= Alabama Stage and Screen Hall of Fame =

The Alabama Stage and Screen Hall of Fame was founded in 1998 for the purpose of honoring Alabamians who have made significant contributions to film, television or theatre. The organization is sponsored jointly by Theatre Tuscaloosa and Shelton State Community College in Tuscaloosa, Alabama.

==First inductees==
The Alabama Stage and Screen Hall of Fame inducted its first class of honorees In April 1999, including the late actress Tallulah Bankhead, actress and author Fannie Flagg and philanthropists Mr. and Mrs. Winton M. Blount, who contributed over $21 million for a new home for the Alabama Shakespeare Festival.

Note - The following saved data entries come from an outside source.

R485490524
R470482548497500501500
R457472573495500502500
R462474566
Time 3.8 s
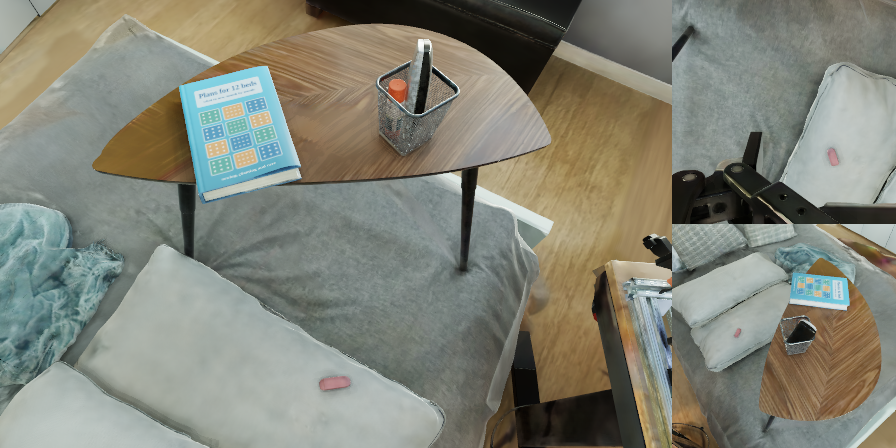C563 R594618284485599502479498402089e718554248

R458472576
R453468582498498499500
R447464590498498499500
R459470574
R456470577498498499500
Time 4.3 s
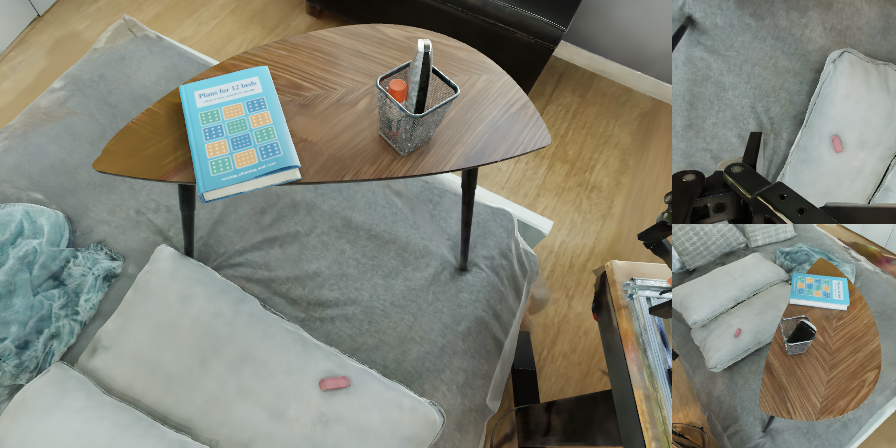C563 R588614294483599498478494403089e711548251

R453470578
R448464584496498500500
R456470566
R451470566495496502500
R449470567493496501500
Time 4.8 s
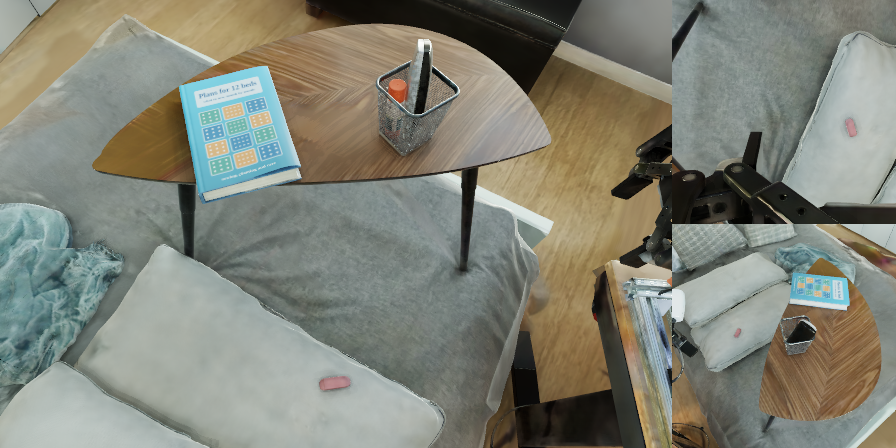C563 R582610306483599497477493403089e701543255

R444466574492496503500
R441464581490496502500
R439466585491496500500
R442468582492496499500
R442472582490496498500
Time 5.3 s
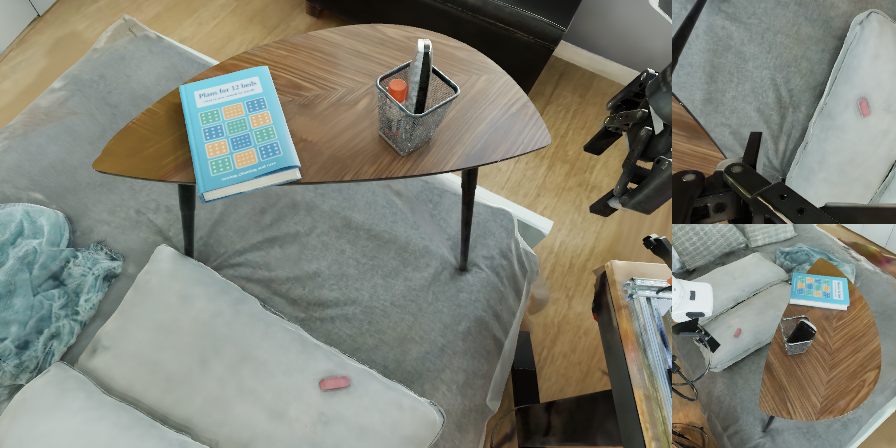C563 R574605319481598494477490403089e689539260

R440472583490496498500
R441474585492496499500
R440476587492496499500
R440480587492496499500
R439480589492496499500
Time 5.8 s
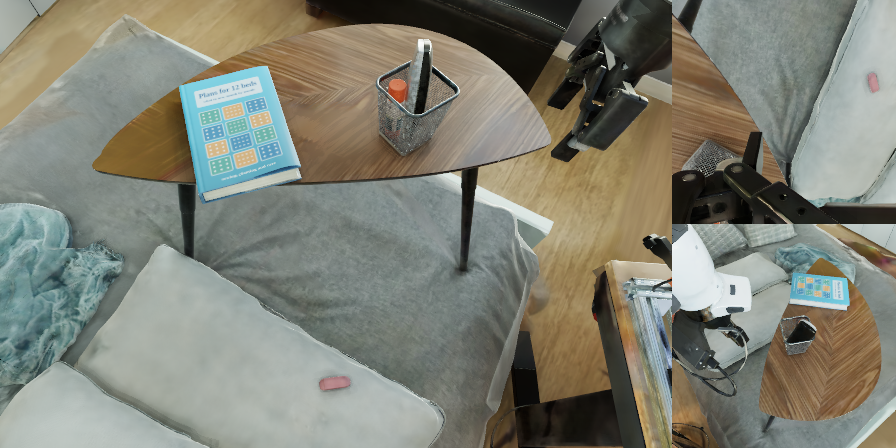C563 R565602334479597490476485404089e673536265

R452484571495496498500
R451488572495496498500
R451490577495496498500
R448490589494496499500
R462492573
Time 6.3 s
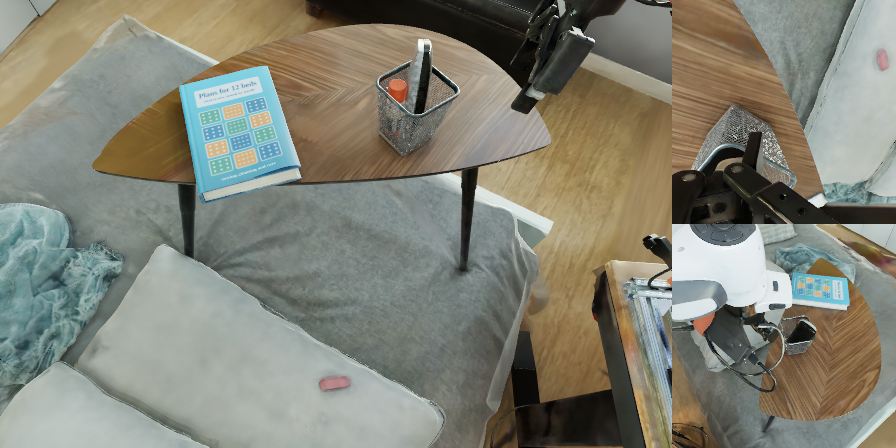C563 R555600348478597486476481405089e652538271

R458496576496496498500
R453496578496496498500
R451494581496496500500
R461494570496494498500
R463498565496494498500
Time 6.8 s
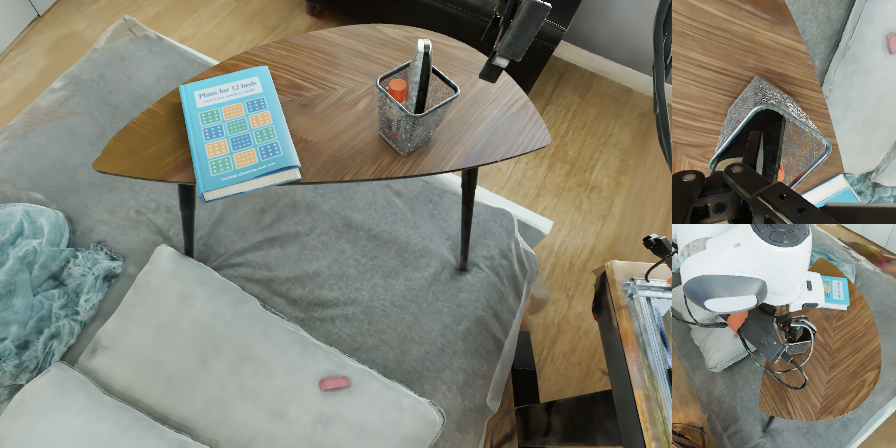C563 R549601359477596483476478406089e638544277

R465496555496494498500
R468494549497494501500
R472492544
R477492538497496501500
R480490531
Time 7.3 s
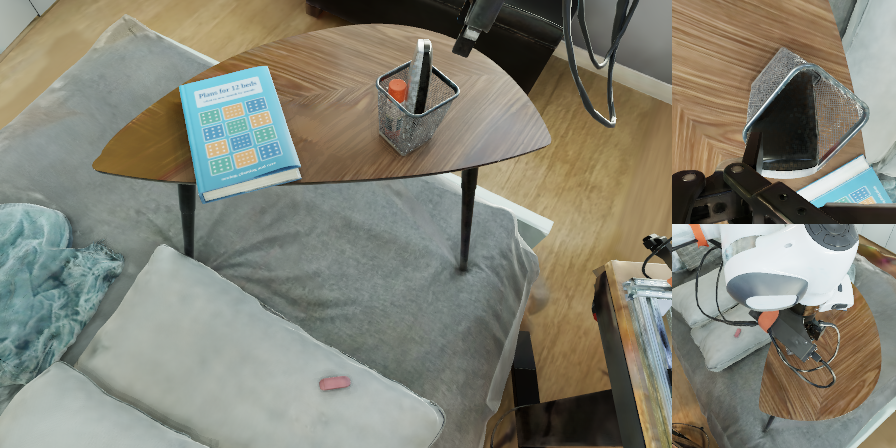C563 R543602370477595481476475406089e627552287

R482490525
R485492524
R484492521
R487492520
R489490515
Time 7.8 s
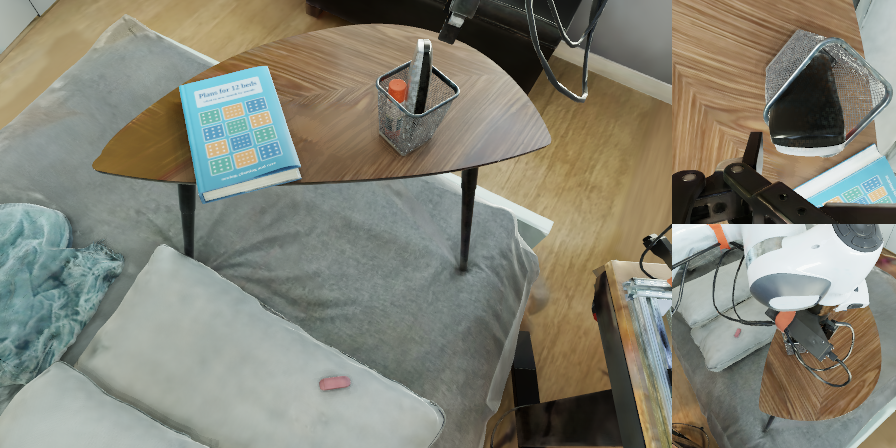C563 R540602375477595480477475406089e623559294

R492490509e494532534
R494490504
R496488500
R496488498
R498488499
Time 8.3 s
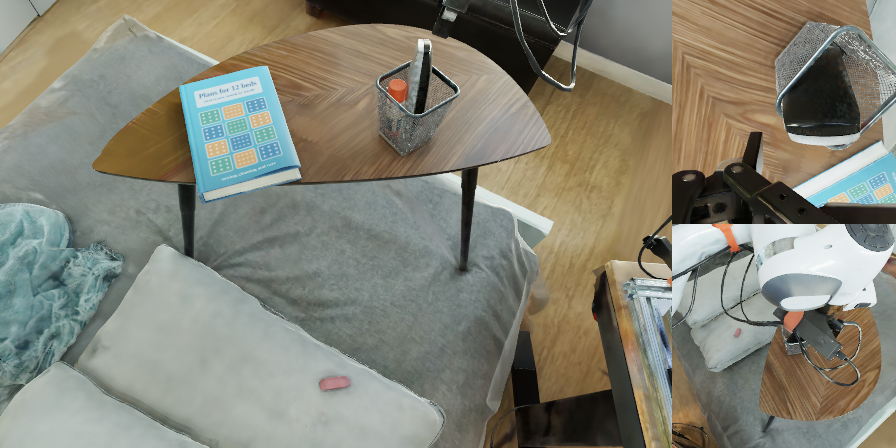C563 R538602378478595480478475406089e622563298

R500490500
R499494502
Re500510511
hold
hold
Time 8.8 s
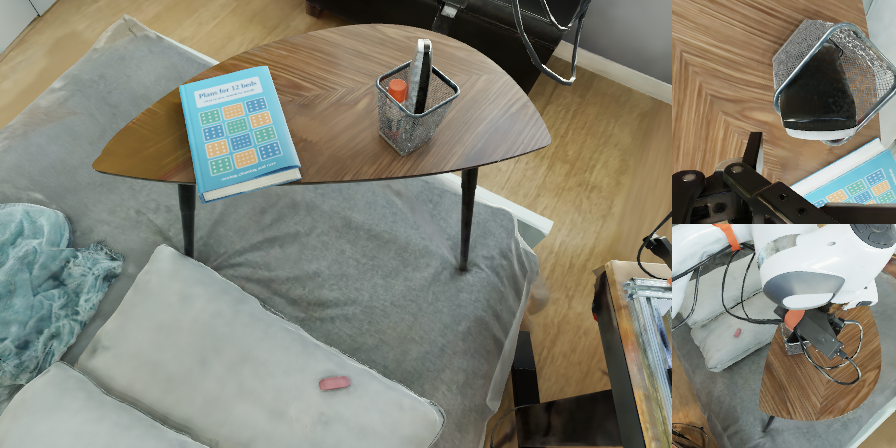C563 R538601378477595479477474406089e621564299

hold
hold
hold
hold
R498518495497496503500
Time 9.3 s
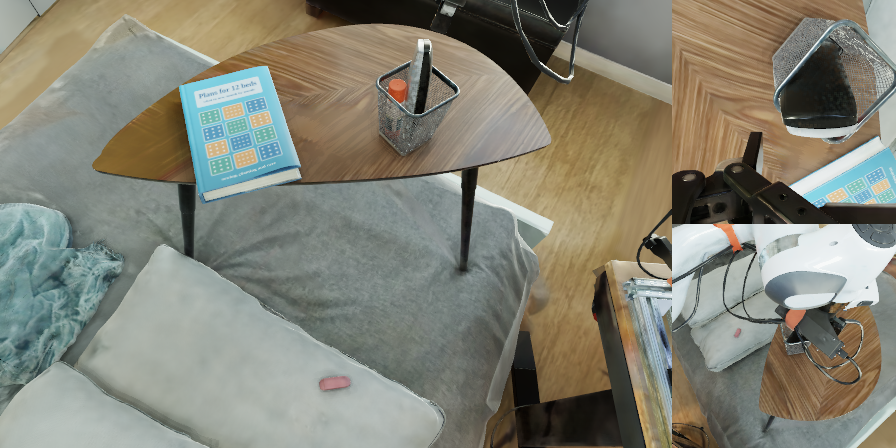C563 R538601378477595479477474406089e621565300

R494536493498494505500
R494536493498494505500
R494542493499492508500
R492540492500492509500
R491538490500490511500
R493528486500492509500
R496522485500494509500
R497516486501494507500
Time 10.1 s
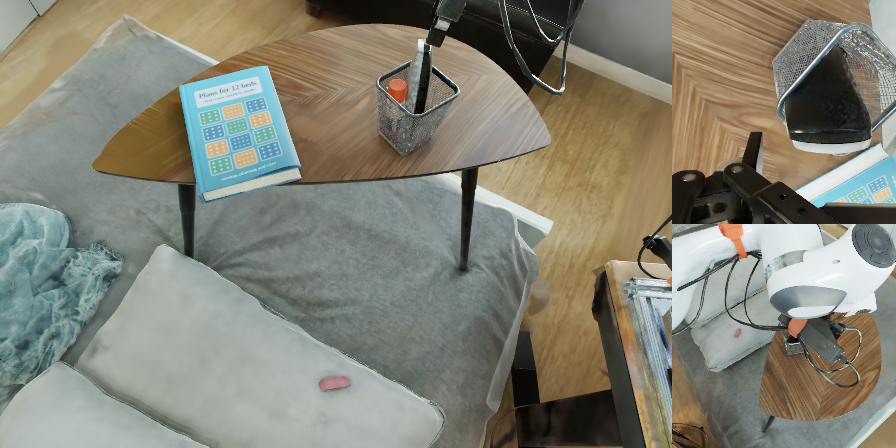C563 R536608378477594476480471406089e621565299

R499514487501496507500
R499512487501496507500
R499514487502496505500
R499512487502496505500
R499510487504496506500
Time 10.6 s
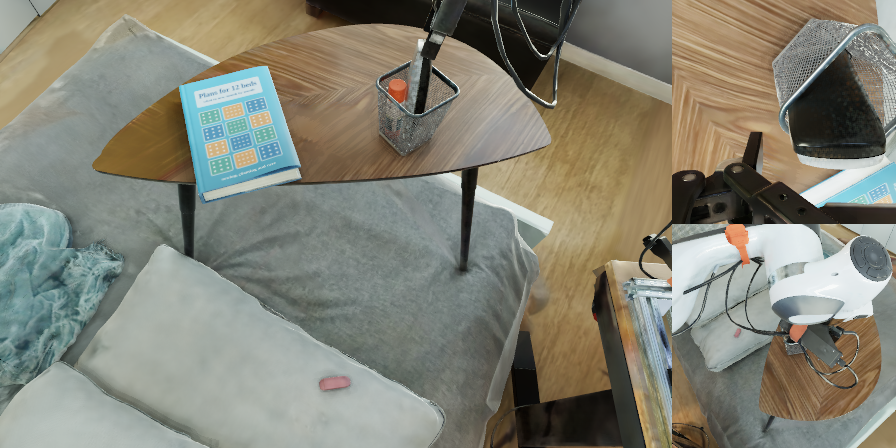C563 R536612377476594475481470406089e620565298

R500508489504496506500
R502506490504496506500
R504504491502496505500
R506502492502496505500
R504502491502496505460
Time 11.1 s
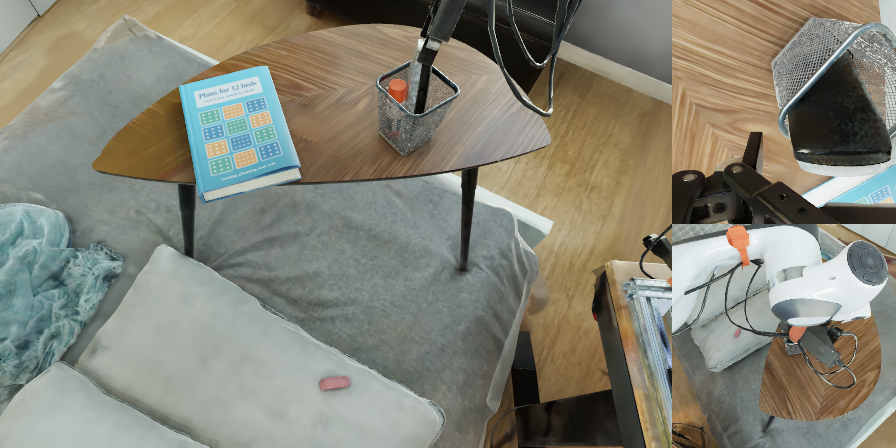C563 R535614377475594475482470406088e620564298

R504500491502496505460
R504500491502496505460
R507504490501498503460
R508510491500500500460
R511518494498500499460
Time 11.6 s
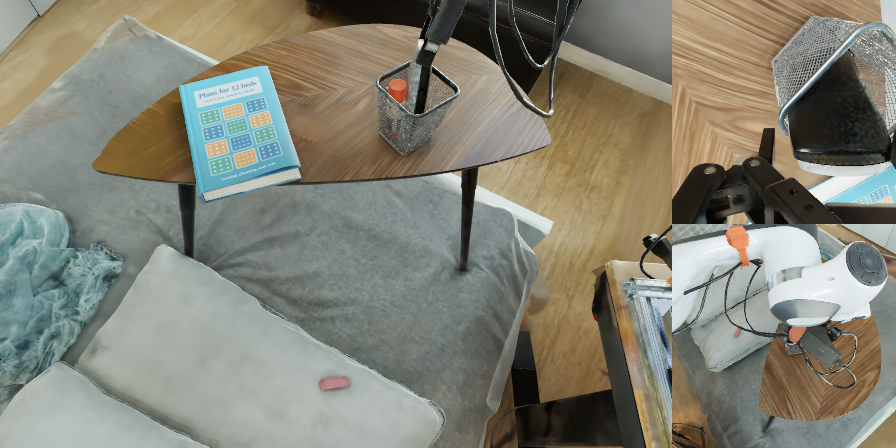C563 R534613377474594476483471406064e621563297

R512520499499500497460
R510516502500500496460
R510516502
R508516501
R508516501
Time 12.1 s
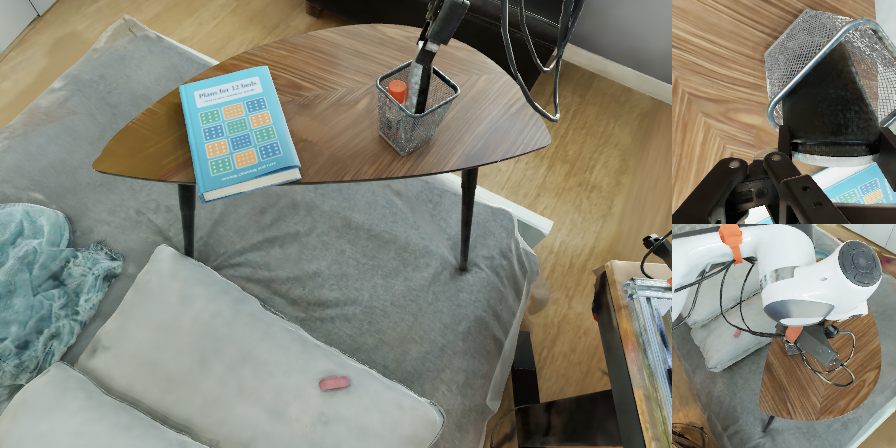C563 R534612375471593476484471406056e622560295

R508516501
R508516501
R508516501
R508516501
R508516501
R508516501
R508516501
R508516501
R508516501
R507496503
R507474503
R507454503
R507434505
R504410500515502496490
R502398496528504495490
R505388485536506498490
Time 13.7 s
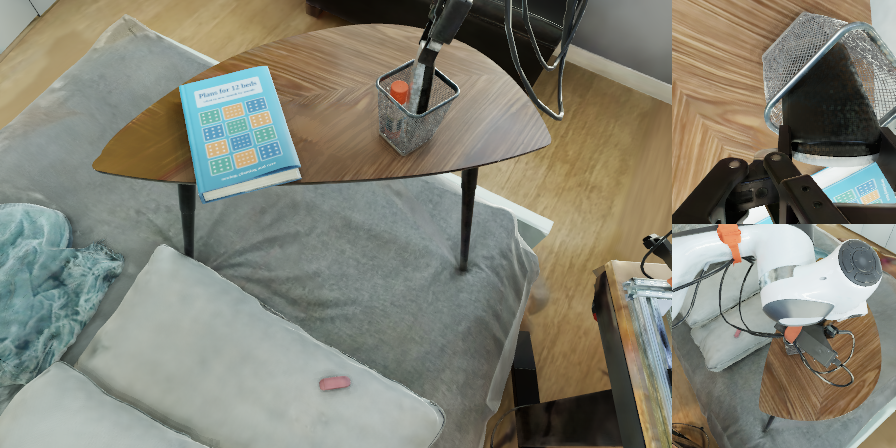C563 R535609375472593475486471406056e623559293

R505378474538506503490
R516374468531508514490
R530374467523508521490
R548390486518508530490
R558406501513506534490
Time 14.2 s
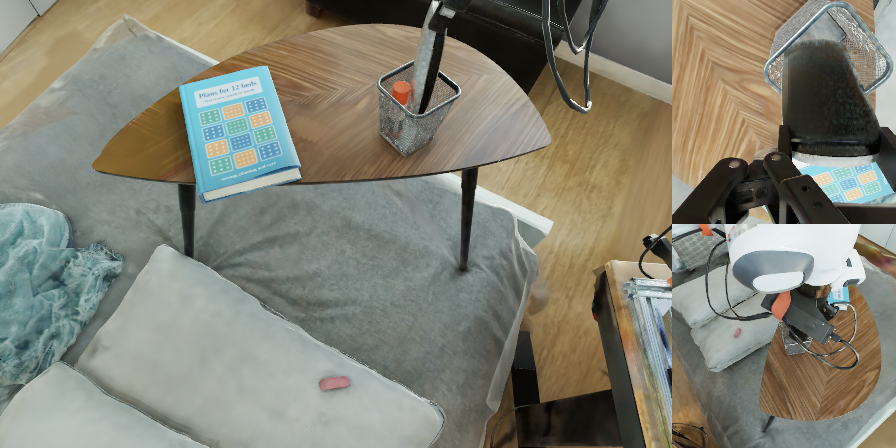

2000 honorees included the late actress Lois Wilson, who appeared in more than 130 films from 1917 to 1965, as well as numerous Broadway and television appearances; Polly Holliday, perhaps best known for her role as "Flo" on the television show Alice, who has a long and distinguished career in movies and on stage; director John Badham, whose movie Saturday Night Fever defined the disco era; and actress / singer Nell Carter, who won a Tony Award for her performance in Ain't Misbehavin'.

==Subsequent inductees==
The list of inductees includes: (for 2006) actor Jim Nabors; (for 2004) actress / comedian Brett Butler and actor Johnny Mack Brown; (for 2003) director / producer Tom Cherones and singer / actor Nat King Cole; (for 2002) actor George "Goober" Lindsey, actor Dean Jones, composer / lyricist Hugh Martin; (for 2001) author Truman Capote, singer / actress Rebecca Luker and the film To Kill a Mockingbird; (for 2000) actress Lois Wilson, singer / actress Nell Carter, actress Polly Holliday and film director John Badham; (for 1999) actress Tallulah Bankhead, actress / comedian / author Fannie Flagg and philanthropists and patrons of the arts Mr. and Mrs. Winton M. Blount.

Each year, a new group of inductees are honored at the annual gala, featuring a cast of dancers and singers from the roster of Theatre Tuscaloosa, accompanied by the Steve Sample Orchestra, with arrangements by Steve Sample, Sr. and Ray Reach.